Third, while Klein digs into the details of how corporate practices impinge upon climate, she avoids exploration of the partially self-organizing processes of climate, ocean currents, species evolution, cross-species disease transmission, wetlands, and glacier flows themselves.  It is indispensable to join her work to studies doing exactly that, as for example Fred Pearce starts to do in With Speed and Violence. Then we will understand how melting glaciers become self-amplifying as the enlarged amount of open water absorbs more heat rather than reflecting it; we will grasp how the West Antarctic Shelf responds to human induced triggers with its own amplifiers that greatly exceed the effect of these triggers. We will deepen our insights into how triggers, amplifiers, and tipping points work and how they intersect with capitalist extraction, pollution and emissions.  “[The] dampening of destructive elements” in self-organizing systems, I have written, “requires self-reflective intervention by the human uses of that system. You can call the latter a self-conscious regulation of the system needed when its self-organization creates dangerous or exploitive results” (The Fragility of Things, 83). 
Photo by ANDREW C. REVKIN
We may also begin to work more actively on those nature/culture and subject/object dualities that helped to blind so many scholars to the Anthropocene until so late in the twentieth century.  If sociocentrism is the attempt to explain political economy through categories that give too much autonomy to social forces such as profit, or relations of production, or markets , or state practices, or preference schedules, or some combination of these, critical studies today must mix accounts of planetary, nonhuman systems with active self-organizing powers of their own into accounts of capitalism. And vice versa. To the extent climate change involves planetary forces with partial self-organizing capacities, sociocentrism in the human sciences and cultural internalism in the humanities must be revised significantly. That is one of the reasons I am drawn to the theme of the Anthropocene—the 200 year period when industrial emissions have helped to reshape climate. Supported by many geologists and climatologists, it explains both how climate, ocean currents, and glaciers periodically went through rather rapid changes before modern economies were founded and how today emission and pollution triggers emanating from neoliberal capitalism galvanize natural amplifiers that exceed the force of those triggers.  

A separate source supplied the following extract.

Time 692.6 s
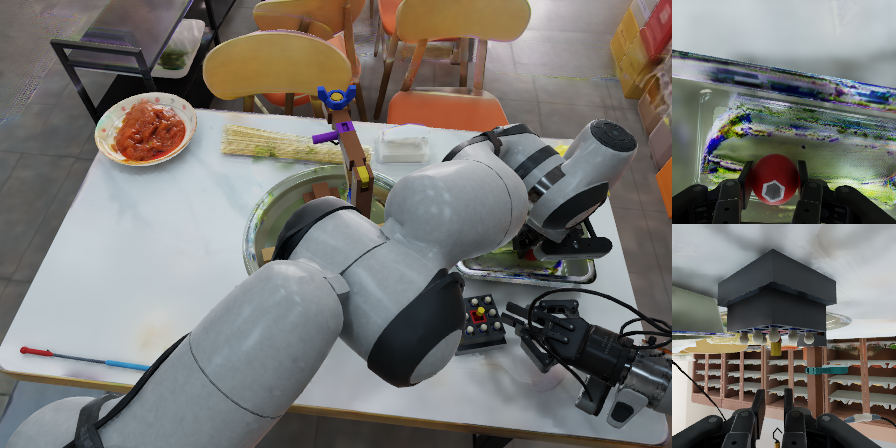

Finally, the bracing account of diverse anti-extraction movements that Klein provides may encourage us to project a cross-country beacon that could draw them together. In the near future it is both urgently needed and perhaps possible to organize a cross-country general strike to place pressure on states, corporations, unions, churches, banks, universities, and localities from the inside and outside simultaneously, pressing all of them to take rapid action to reorganize the economies of extraction, production, consumption, and finance.  I have explored such a need and possibility in a couple of posts in The Contemporary Condition. (my Latour piece and the Obama Swarming piece). The idea may also grow organically out of the accumulated movements Klein supports. Such an action would speak to the planetary condition and urgency of today. 
Each of these points, I believe, is consonant with the spirit of Klein’s endeavor; none detracts from its analytical power or inspirational force. Indeed, This Changes Everything is an exemplary study, informing and illuminating us as it jostles the molecular habits that help to define us. Perhaps, then, it is appropriate to allow Klein the last word: "When I started this journey, most of the resistance movements standing in the way of the fossil fuel frenzy either did not exist or were a fraction of their current size. All were significantly more isolated from one another that they are today...Most of us had never heard of fracking... All of this has changed so rapidly as I have been writing that I have had to race to keep up… In these existing and nascent movements we now have clear glimpses of the kind of dedication and imagination demanded of everyone who is alive and breathing during climate change's 'decade zero'." (pp. 451-452)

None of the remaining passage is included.